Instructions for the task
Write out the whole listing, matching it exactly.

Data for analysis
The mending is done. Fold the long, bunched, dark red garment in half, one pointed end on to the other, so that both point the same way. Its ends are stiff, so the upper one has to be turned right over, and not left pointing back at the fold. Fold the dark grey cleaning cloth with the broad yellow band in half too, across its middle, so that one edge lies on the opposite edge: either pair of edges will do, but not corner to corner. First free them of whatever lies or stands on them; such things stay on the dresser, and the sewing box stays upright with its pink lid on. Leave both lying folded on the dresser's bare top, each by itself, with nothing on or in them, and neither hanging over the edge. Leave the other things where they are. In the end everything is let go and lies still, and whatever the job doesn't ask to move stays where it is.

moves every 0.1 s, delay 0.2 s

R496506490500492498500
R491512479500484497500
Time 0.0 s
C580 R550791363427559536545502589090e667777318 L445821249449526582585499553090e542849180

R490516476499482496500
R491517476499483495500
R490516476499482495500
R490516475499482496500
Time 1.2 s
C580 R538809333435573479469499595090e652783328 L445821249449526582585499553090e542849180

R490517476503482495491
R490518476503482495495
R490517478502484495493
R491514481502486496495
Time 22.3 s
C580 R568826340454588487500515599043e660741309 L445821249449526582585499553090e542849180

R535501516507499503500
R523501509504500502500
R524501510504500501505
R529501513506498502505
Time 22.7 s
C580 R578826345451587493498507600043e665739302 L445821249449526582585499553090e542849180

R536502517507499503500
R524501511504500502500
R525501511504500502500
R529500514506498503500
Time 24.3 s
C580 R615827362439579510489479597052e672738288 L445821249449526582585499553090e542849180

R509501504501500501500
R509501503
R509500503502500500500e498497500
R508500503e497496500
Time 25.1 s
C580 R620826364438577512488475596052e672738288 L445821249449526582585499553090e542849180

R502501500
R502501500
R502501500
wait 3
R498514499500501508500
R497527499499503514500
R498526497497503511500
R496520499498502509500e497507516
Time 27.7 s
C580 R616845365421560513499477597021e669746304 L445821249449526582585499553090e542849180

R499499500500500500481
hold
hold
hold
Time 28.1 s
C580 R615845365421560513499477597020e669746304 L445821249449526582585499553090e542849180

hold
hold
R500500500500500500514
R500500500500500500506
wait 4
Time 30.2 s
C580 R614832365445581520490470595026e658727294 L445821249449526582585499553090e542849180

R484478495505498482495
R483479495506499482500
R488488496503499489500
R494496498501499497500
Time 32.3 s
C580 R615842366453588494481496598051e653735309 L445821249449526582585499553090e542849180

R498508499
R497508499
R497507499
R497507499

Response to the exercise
The mending is done. Fold the long, bunched, dark red garment in half, one pointed end on to the other, so that both point the same way. Its ends are stiff, so the upper one has to be turned right over, and not left pointing back at the fold. Fold the dark grey cleaning cloth with the broad yellow band in half too, across its middle, so that one edge lies on the opposite edge: either pair of edges will do, but not corner to corner. First free them of whatever lies or stands on them; such things stay on the dresser, and the sewing box stays upright with its pink lid on. Leave both lying folded on the dresser's bare top, each by itself, with nothing on or in them, and neither hanging over the edge. Leave the other things where they are. In the end everything is let go and lies still, and whatever the job doesn't ask to move stays where it is.

moves every 0.1 s, delay 0.2 s

R496506490500492498500
R491512479500484497500
Time 0.0 s
C580 R550791363427559536545502589090e667777318 L445821249449526582585499553090e542849180

R490516476499482496500
R491517476499483495500
R490516476499482495500
R490516475499482496500
Time 1.2 s
C580 R538809333435573479469499595090e652783328 L445821249449526582585499553090e542849180

R490517476503482495491
R490518476503482495495
R490517478502484495493
R491514481502486496495
Time 22.3 s
C580 R568826340454588487500515599043e660741309 L445821249449526582585499553090e542849180

R535501516507499503500
R523501509504500502500
R524501510504500501505
R529501513506498502505
Time 22.7 s
C580 R578826345451587493498507600043e665739302 L445821249449526582585499553090e542849180

R536502517507499503500
R524501511504500502500
R525501511504500502500
R529500514506498503500
Time 24.3 s
C580 R615827362439579510489479597052e672738288 L445821249449526582585499553090e542849180

R509501504501500501500
R509501503
R509500503502500500500e498497500
R508500503e497496500
Time 25.1 s
C580 R620826364438577512488475596052e672738288 L445821249449526582585499553090e542849180

R502501500
R502501500
R502501500
wait 3
R498514499500501508500
R497527499499503514500
R498526497497503511500
R496520499498502509500e497507516
Time 27.7 s
C580 R616845365421560513499477597021e669746304 L445821249449526582585499553090e542849180

R499499500500500500481
hold
hold
hold
Time 28.1 s
C580 R615845365421560513499477597020e669746304 L445821249449526582585499553090e542849180

hold
hold
R500500500500500500514
R500500500500500500506
wait 4
Time 30.2 s
C580 R614832365445581520490470595026e658727294 L445821249449526582585499553090e542849180

R484478495505498482495
R483479495506499482500
R488488496503499489500
R494496498501499497500
Time 32.3 s
C580 R615842366453588494481496598051e653735309 L445821249449526582585499553090e542849180

R498508499
R497508499
R497507499
R497507499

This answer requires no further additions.